With the rising cost of college today, the question may come up if it is actually worth the money to get a college degree. Stephen G. Emerson from Forbes magazine recognizes the gigantic costs and believes it is a good investment. Even though there are countless figures showing the payoff, Emerson believes the question should be “How valuable is a college degree?” Not only should college get you a higher paying job after school, it should shape your values and ambitions and provide you will the analytical skills sets needed to achieve these ambitions. If college has done this for you, it is a very worthwhile investment.
Getting into figures, the median high school graduate age 25 and older earns $26,300 while the median college graduate 25 and older earns $42,200. This is an increase of approximately 59%. While many believe it hurts to write the checks or take the loans, the earnings increase will eventually even out and then start to pull quickly ahead. How long does this typically take to happen? It takes approximately 14 years before a 4-year college graduate’s income (net of loan payments) is enough to beat what a high school graduate earns.

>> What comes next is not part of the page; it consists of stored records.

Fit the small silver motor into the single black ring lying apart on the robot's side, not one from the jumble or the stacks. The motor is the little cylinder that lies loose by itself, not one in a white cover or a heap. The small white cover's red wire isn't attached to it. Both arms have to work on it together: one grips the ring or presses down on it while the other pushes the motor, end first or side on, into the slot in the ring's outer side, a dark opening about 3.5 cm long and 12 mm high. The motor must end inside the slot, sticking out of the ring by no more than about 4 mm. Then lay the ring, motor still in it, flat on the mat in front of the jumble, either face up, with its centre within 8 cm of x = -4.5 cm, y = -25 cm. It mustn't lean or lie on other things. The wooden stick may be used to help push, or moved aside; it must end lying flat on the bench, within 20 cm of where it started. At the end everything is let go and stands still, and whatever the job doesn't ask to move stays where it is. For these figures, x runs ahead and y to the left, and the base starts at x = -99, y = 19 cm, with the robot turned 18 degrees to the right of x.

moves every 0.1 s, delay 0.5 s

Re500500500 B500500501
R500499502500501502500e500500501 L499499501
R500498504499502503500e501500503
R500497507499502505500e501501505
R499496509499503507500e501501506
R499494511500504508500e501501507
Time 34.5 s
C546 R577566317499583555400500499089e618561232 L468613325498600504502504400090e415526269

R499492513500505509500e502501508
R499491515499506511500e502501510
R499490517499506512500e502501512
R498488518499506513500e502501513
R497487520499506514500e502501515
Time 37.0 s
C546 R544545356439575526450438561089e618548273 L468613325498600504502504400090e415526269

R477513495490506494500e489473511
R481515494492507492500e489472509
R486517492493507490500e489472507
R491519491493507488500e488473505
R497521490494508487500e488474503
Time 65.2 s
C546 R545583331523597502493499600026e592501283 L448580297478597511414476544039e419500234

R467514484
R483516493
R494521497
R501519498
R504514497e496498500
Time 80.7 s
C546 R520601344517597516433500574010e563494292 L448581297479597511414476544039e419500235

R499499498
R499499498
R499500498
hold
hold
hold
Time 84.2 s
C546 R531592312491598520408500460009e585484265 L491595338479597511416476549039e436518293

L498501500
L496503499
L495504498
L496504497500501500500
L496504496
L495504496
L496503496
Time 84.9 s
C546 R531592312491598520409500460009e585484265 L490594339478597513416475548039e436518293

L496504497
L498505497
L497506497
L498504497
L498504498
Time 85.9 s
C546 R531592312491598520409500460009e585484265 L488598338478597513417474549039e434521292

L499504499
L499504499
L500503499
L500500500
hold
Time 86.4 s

Some people are worried that in today’s economy that are too many overqualified people competing for fewer jobs. Many people after graduating college find this to be the case. Rachele Percell borrowed approximately $85,000 to cover the cost of college at a 4 year institution. For the last three years, she has struggled to find a job with her degree in human development. To pay for her student loans, she took a low-end desk job with an insurance company that she could have worked for straight out of high school. In my opinion, maybe getting a degree in a field with high job security to begin with is more important than pursuing what you love to do.